Moving the extend call into the module
This previous example is not well-structured code, for two reasons:
We now have to call both include and extend in the HostClass definition to get our module included properly. This can get very cumbersome if you have to include lots of similar modules.
HostClass directly references M::ClassMethods, which is an implementation detail of the module M that HostClass should not need to know or care about.
So how about this: when we call include on the first line, we somehow notify the module that it has been included, and also give it our class object, so that it can call extend itself. This way, it's the module's job to add the class methods if it wants to.

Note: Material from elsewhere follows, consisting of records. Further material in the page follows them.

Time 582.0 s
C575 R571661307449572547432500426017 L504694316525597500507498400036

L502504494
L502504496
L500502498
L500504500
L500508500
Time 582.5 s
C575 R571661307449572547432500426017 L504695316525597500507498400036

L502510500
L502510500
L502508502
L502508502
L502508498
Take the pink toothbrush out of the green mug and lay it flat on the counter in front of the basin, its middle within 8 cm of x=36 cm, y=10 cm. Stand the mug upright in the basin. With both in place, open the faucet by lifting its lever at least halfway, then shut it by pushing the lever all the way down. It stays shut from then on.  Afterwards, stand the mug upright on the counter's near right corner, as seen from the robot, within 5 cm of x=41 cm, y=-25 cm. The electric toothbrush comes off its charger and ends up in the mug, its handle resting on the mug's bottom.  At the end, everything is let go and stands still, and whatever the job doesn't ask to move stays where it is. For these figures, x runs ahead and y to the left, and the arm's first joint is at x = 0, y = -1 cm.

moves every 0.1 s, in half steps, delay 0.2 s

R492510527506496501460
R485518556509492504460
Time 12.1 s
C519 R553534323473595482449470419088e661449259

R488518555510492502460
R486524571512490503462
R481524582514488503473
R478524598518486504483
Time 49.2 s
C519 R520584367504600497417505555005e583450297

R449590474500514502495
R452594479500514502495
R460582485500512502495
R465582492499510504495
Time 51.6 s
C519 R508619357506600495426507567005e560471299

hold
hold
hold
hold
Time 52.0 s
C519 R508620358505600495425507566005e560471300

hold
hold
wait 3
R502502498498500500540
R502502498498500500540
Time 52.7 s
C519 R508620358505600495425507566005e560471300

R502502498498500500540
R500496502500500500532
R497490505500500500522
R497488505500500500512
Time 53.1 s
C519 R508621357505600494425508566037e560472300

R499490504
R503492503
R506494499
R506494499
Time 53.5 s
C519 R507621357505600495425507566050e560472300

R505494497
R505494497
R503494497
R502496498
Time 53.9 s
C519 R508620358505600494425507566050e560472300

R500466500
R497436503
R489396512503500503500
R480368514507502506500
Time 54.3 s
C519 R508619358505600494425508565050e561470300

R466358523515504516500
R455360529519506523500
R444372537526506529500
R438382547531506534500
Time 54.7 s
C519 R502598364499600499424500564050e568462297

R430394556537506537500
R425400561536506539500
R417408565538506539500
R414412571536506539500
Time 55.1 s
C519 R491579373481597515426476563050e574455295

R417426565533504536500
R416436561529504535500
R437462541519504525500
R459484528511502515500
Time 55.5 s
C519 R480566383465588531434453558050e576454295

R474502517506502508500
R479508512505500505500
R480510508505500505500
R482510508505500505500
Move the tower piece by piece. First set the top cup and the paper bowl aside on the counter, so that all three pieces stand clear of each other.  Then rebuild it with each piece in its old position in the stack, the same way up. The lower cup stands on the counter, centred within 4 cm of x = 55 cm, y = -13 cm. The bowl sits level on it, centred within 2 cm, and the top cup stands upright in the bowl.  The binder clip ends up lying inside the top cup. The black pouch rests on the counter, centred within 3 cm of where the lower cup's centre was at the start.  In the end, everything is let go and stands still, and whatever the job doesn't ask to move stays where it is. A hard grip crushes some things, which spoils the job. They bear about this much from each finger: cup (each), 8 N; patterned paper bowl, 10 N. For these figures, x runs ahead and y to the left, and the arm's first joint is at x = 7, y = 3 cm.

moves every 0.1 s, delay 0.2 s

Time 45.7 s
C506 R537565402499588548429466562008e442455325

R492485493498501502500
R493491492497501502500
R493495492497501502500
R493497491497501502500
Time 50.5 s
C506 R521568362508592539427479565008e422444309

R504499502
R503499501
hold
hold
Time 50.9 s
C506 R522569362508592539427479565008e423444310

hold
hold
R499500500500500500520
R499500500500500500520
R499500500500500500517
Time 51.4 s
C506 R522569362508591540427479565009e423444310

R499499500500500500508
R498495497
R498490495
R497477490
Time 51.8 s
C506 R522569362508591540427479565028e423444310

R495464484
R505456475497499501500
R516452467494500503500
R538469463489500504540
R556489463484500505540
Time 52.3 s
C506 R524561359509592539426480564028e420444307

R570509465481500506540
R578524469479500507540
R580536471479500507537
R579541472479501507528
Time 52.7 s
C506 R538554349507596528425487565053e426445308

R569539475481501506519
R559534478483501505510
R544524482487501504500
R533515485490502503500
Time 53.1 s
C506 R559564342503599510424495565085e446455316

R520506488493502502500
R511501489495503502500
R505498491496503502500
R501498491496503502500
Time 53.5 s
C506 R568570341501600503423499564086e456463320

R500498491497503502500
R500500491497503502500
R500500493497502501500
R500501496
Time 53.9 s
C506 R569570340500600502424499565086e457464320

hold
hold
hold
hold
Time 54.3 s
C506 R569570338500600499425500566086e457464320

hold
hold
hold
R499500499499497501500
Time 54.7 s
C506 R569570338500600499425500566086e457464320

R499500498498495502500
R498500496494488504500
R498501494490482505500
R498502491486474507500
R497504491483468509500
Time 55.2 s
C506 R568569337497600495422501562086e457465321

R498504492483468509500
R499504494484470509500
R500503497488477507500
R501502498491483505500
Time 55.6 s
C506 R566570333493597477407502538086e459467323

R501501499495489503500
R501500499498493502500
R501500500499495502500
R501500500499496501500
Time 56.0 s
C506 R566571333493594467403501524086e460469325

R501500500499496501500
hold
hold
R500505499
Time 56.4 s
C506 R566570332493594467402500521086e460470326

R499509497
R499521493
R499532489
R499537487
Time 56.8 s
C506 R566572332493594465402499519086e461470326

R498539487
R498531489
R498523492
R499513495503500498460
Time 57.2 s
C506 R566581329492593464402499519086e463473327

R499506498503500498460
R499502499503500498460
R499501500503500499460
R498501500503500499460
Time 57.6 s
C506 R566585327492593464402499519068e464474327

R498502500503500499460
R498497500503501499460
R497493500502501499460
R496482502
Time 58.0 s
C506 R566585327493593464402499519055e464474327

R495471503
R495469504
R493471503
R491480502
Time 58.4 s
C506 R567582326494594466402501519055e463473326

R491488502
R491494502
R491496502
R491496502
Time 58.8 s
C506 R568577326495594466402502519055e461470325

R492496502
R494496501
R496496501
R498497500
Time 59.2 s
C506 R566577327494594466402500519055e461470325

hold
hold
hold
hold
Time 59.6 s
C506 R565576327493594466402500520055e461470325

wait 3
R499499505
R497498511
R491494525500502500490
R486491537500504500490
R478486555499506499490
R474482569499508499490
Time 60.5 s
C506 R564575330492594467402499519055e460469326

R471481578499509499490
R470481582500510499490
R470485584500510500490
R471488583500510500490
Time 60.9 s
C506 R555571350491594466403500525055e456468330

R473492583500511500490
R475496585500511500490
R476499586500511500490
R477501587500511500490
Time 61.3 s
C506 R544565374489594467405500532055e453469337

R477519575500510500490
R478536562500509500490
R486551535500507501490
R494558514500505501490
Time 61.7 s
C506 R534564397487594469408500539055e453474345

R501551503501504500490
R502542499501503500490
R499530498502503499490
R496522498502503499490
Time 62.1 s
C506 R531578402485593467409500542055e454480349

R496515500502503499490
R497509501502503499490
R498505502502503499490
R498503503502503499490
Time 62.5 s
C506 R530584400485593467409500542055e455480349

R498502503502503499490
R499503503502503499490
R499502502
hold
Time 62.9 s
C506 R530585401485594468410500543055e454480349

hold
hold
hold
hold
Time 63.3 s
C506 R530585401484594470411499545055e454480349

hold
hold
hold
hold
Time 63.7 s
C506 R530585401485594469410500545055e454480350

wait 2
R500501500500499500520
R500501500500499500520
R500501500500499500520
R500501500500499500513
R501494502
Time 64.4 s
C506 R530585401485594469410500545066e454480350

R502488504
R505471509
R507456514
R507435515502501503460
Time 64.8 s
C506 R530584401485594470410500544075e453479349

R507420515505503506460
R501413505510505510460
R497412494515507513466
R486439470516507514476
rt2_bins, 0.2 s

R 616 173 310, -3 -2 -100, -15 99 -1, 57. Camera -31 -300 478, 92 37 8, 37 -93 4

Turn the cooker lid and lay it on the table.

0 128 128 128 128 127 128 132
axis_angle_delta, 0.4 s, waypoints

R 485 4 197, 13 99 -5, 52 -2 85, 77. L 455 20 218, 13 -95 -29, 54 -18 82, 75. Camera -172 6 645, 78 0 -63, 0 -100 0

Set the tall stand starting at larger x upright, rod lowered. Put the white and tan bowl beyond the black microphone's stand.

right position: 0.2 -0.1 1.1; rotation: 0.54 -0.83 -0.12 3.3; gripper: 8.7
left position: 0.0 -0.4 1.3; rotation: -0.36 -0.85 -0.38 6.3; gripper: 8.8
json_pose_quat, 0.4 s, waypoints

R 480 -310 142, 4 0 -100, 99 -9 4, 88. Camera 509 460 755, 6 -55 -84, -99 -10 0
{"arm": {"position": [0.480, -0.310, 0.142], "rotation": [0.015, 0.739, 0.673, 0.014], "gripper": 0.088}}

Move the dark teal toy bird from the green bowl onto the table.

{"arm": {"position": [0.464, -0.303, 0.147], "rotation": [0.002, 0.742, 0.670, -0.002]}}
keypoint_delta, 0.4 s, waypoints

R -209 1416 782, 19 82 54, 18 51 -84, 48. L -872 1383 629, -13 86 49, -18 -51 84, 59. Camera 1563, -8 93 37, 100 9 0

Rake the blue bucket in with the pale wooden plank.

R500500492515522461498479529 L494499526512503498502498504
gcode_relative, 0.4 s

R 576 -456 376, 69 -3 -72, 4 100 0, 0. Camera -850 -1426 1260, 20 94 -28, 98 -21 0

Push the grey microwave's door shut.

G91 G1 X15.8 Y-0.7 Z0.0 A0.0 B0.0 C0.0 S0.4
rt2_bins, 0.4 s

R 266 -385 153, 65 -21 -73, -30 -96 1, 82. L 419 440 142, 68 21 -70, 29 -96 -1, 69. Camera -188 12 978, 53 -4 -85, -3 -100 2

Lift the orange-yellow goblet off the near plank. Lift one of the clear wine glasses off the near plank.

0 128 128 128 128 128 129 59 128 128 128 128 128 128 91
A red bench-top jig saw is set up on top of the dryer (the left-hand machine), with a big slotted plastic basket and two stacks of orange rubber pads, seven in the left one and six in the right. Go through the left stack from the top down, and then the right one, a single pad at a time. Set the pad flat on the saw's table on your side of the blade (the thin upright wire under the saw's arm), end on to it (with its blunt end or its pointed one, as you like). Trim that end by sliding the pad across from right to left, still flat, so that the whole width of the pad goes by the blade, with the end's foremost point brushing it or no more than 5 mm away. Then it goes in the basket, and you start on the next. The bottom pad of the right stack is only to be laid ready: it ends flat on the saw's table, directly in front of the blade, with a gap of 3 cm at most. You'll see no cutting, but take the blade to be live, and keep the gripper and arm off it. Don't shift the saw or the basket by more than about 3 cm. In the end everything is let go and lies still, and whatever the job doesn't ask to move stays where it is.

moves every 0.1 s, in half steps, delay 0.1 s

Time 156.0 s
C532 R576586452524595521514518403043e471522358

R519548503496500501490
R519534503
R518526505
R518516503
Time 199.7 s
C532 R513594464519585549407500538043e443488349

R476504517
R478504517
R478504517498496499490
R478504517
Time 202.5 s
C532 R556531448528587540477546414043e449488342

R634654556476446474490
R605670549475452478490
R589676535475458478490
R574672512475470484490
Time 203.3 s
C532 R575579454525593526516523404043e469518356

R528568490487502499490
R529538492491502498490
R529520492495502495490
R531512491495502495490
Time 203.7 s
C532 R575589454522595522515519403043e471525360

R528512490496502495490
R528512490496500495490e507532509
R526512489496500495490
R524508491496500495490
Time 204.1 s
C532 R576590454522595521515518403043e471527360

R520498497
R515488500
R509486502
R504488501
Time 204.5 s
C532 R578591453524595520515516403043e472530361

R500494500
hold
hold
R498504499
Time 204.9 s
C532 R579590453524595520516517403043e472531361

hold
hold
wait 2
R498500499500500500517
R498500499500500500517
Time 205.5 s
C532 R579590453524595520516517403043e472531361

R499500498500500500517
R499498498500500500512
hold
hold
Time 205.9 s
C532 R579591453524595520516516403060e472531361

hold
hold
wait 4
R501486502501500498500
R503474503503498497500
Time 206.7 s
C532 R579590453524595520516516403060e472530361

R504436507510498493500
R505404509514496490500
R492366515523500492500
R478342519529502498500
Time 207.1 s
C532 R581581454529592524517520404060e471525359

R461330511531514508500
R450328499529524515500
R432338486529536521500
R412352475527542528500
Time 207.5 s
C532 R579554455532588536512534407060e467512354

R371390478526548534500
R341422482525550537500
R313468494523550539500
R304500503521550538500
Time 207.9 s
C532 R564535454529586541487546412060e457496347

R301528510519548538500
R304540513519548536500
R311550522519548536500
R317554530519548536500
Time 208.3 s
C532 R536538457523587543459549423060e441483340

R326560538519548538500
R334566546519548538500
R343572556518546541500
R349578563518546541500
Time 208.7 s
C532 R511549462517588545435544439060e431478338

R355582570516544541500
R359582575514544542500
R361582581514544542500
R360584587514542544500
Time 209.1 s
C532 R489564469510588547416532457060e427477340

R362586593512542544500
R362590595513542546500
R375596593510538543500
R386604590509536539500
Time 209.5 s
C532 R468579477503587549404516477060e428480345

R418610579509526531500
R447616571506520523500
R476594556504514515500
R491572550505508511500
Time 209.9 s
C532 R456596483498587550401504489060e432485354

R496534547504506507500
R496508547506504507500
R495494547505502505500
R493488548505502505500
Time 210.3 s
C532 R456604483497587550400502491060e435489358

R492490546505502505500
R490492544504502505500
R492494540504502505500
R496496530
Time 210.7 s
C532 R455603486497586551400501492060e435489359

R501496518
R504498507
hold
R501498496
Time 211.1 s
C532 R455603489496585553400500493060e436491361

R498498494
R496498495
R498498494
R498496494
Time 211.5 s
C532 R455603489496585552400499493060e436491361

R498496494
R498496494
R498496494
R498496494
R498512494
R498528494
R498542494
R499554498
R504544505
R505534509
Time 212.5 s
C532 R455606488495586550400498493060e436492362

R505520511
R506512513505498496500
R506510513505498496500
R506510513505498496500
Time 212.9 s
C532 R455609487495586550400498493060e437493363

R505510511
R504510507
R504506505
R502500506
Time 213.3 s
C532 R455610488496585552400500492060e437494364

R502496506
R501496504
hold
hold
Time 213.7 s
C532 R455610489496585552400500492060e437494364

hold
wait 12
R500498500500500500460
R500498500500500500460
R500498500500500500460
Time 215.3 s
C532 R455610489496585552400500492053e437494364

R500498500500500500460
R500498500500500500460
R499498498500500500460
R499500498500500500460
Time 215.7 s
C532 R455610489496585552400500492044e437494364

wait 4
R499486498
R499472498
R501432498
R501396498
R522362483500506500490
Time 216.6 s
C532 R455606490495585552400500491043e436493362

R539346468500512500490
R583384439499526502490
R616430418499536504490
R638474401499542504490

This is exactly what the special self.included method is for. Ruby automatically calls this method whenever the module is included into another class (or module), and passes in the host class object as the first argument:
module M
def new_instance_method; "hi"; end
def self.included(base) # `base` is `HostClass` in our case
base.extend ClassMethods
end
module ClassMethods
def new_class_method; "hello"; end
end
end
class HostKlass
include M
def self.existing_class_method; "cool"; end
end
HostKlass.singleton_class.included_modules
#=> [M::ClassMethods, Kernel]
# ^ still there!
Of course, adding class methods is not the only thing we can do in self.included. We have the class object, so we can call any other (class) method on it:
def self.included(base) # `base` is `HostClass` in our case
base.existing_class_method
#=> "cool"
end
As Sergio mentioned in comments, for guys who are already in Rails (or don’t mind depending on Active Support), Concern is helpful here:
require 'active_support/concern'
module Common
extend ActiveSupport::Concern
def instance_method
puts "instance method here"
end
class_methods do
def class_method
puts "class method here"
end
end
end
class A
include Common
end
You can have your cake and eat it too by doing this:
module M
def self.included(base)
base.class_eval do # do anything you would do at class level
def self.doit #class method
##fred = "Flintstone"
"class method doit called"
end # class method define
def doit(str) #instance method
##common_var = "all instances"
#instance_var = str
"instance method doit called"
end
def get_them
[##common_var,#instance_var,##fred]
end
end # class_eval
end # included
end # module
class F; end
F.include M
F.doit # >> "class method doit called"
a = F.new
b = F.new
a.doit("Yo") # "instance method doit called"
b.doit("Ho") # "instance method doit called"
a.get_them # >> ["all instances", "Yo", "Flintstone"]
b.get_them # >> ["all instances", "Ho", "Flintstone"]
If you intend to add instance, and class variables, you will end up pulling out your hair as you will run into a bunch of broken code unless you do it this way.